Black History Month - Anna Madgigine Jai Kingsley
Kingsley Plantation, also called Laurel Grove. is known today as a park on Fort George Island in Jacksonville, FL, but not many people know about its history or the woman behind it.
Anna -- then known as Anta Majigeen Ndiaye -- was born around 1793 in land held by both the Wolof and Fula peoples. According to local legend, she was likely the daughter of a ruling family in the area. At 13, she was believed to have been kidnapped by raiders from the Foota Tooro, who sold her into slavery.
Upon her arrival in Havana, Cuba, Anna was sold to Zephaniah Kingsley, a merchant and planation owner living in southern Florida. Unlike a lot of other slave owners at the time, Kingsley allowed the slaves living on his property pursue interests outside of work once quotas had been filled; he encouraged them to make and sell their own wares and art, to learn, and to tend to their own personal gardens and plots of land on the property. Zephaniah's property, called Laurel Grove, was prosperous and fertile.
Unlike the other slaves on the plantation -- who shared houses on the plantation -- Anna lived in the main plantation house with Zephaniah. She eventually bore three children with him, and Zephaniah stated (years later) that he and Anna had been married in a traditional African ceremony. In 1811, Anna was granted her freedom, and her husband promised the emancipation of their children as well. She became the manager of Laurel Grove, running the affairs of the plantation while her husband was away on business, at the age of 18.
The Patriot Rebellion, whose supporters wanted Florida to be annexed into the United States, captured Anna's husband later during the year of 1811. They wanted him to endorse the Rebellion, and intended on holding him until he did. Both Americans and Creek Indians raided Laurel Grove; they took 41 slaves -- plus any other black person, free or not -- that they could capture. They then set up shop at the plantation, and it wasn't until Anna negotiated both her escape and that of her children and 12 of her own slaves that members of the Rebellion were run off; with the help of the Spanish, Anna burned the plantation to the ground.

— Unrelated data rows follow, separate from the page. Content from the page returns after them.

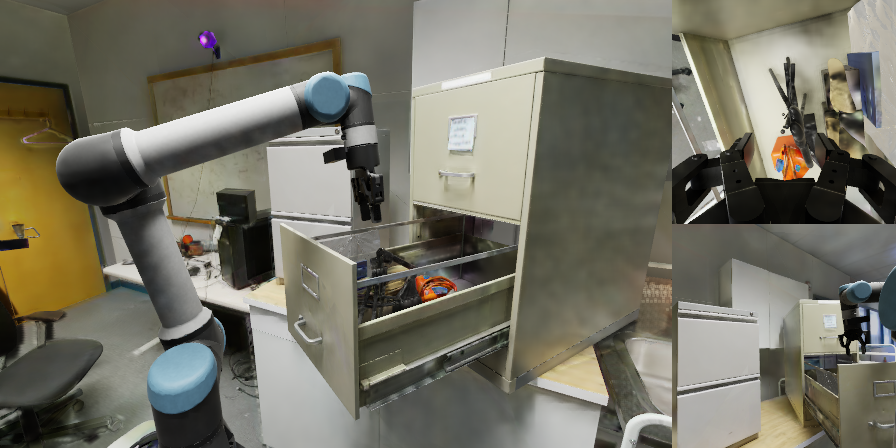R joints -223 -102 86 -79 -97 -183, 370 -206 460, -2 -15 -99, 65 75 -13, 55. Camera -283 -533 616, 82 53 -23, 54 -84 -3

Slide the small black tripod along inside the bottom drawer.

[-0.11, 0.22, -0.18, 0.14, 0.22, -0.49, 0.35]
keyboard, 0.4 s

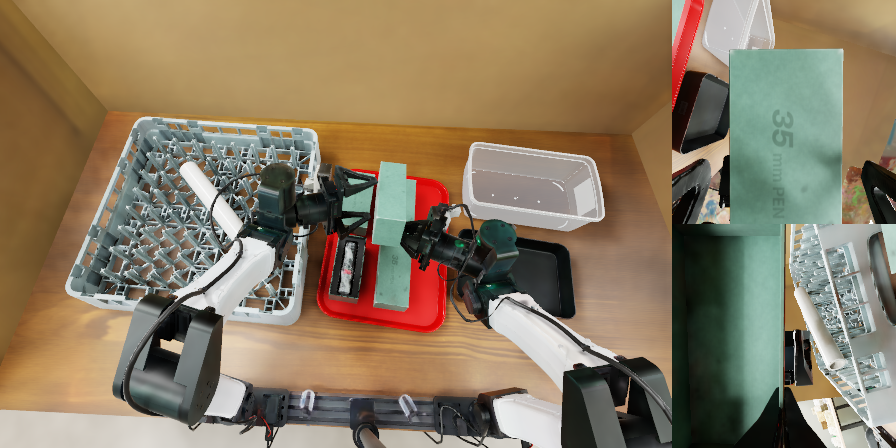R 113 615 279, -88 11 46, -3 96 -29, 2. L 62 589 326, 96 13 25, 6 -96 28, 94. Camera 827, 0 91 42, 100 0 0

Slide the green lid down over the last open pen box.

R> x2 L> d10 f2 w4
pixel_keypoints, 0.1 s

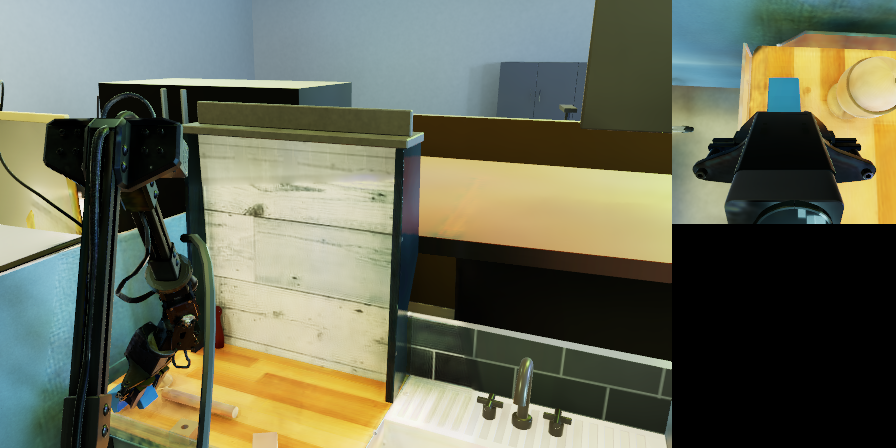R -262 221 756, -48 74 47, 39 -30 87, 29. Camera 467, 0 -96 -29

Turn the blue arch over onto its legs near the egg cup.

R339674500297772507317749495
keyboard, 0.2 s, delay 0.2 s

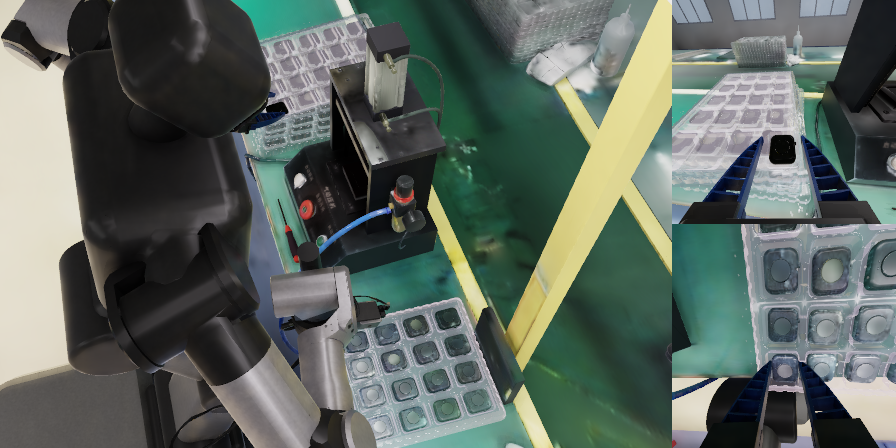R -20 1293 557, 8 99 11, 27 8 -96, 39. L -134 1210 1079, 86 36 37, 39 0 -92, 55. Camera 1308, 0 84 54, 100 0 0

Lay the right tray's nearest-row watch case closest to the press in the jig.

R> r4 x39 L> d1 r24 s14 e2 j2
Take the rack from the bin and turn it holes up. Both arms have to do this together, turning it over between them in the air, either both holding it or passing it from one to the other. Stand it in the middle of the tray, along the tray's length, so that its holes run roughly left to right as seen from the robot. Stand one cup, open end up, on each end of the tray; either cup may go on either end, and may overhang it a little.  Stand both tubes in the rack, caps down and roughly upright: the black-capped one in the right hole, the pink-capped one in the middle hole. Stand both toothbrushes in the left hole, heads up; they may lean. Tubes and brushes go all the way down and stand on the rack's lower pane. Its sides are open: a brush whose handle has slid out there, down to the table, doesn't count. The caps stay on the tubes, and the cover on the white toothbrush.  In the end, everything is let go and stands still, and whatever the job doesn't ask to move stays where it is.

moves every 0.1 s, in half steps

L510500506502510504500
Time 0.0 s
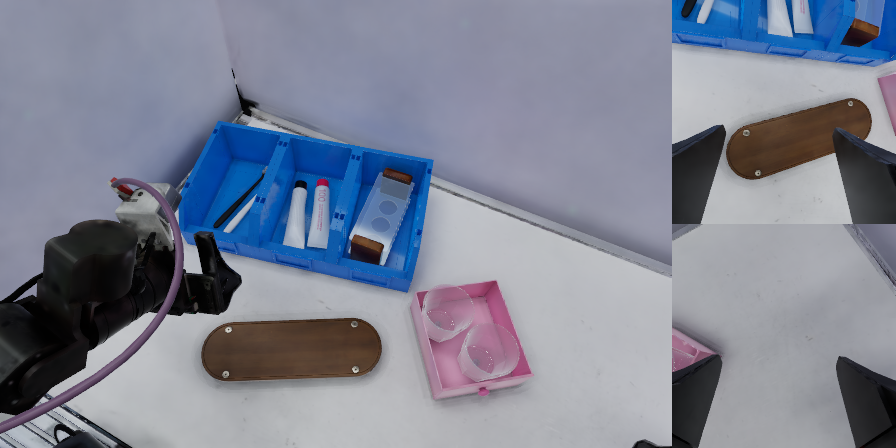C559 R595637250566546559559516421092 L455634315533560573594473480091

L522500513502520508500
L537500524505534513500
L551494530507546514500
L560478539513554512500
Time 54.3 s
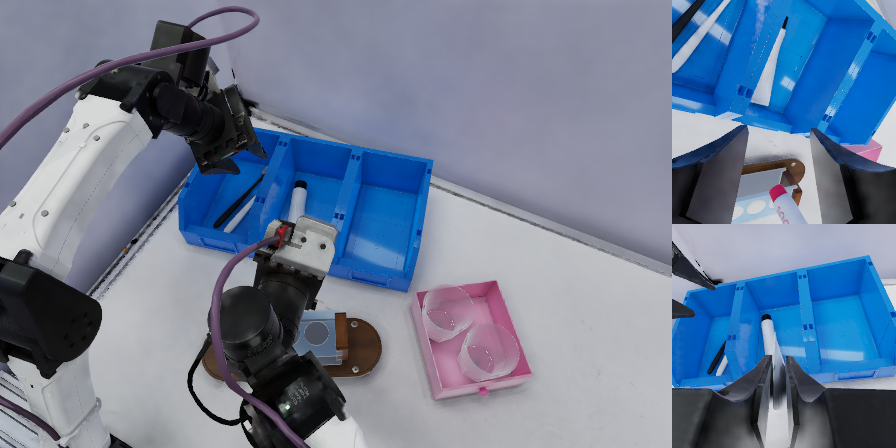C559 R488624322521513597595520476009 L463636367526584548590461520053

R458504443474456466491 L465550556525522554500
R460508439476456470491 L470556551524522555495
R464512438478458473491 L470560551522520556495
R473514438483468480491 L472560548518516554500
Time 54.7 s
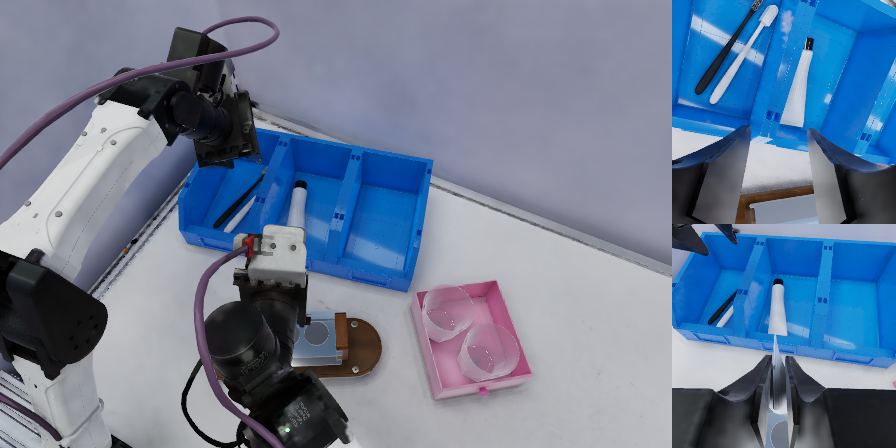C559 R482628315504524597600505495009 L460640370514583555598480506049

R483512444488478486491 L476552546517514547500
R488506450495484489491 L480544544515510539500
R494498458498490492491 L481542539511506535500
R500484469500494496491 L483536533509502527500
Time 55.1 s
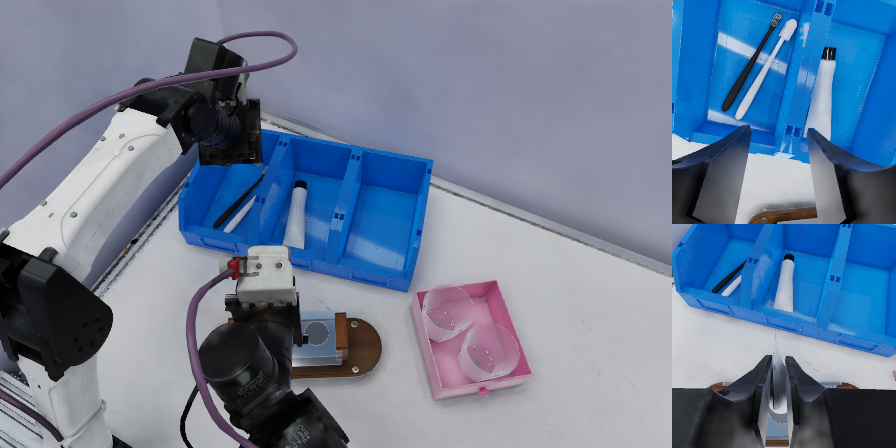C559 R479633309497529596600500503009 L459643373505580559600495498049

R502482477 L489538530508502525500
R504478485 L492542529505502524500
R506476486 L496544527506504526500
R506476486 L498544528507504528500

For her role in displacing the Rebellion, the Spanish granted 350 acres of land to her. By then, her husband had been released from captivity. He bought another plantation on Fort George, and rebuilt his business with Anna's help.
Over time, Kingsley took on three more wives (themselves former slaves), and Anna's household became a polygamous one. Two of the new wives brought children with them, and Anna helped redesign the plantation to resemble an African village; slave homes -- 32 in all -- were developed in a semi-circular pattern.
After Spain handed Florida to the US in 1822, Kingsley fled with his family and slaves to Puerto Plata in Haiti, where they started a plantation called Mayorasgo de Koka. Kingsley died in 1843.
Kingsley's sister Martha and her family contested Kingsley's will as invalid just a year after his death, as US law at the time stipulated that mixed-race children couldn't hold property, but Anna fought and won. The US upheld a previous treaty with Spain which stated that all free blacks born before 1822 could enjoy the same legal freedoms as they could under Spanish law.
Anna Kingsley -- Anta Majigeen Ndiaye -- died at home in Jacksonville at the age of 77 in 1870.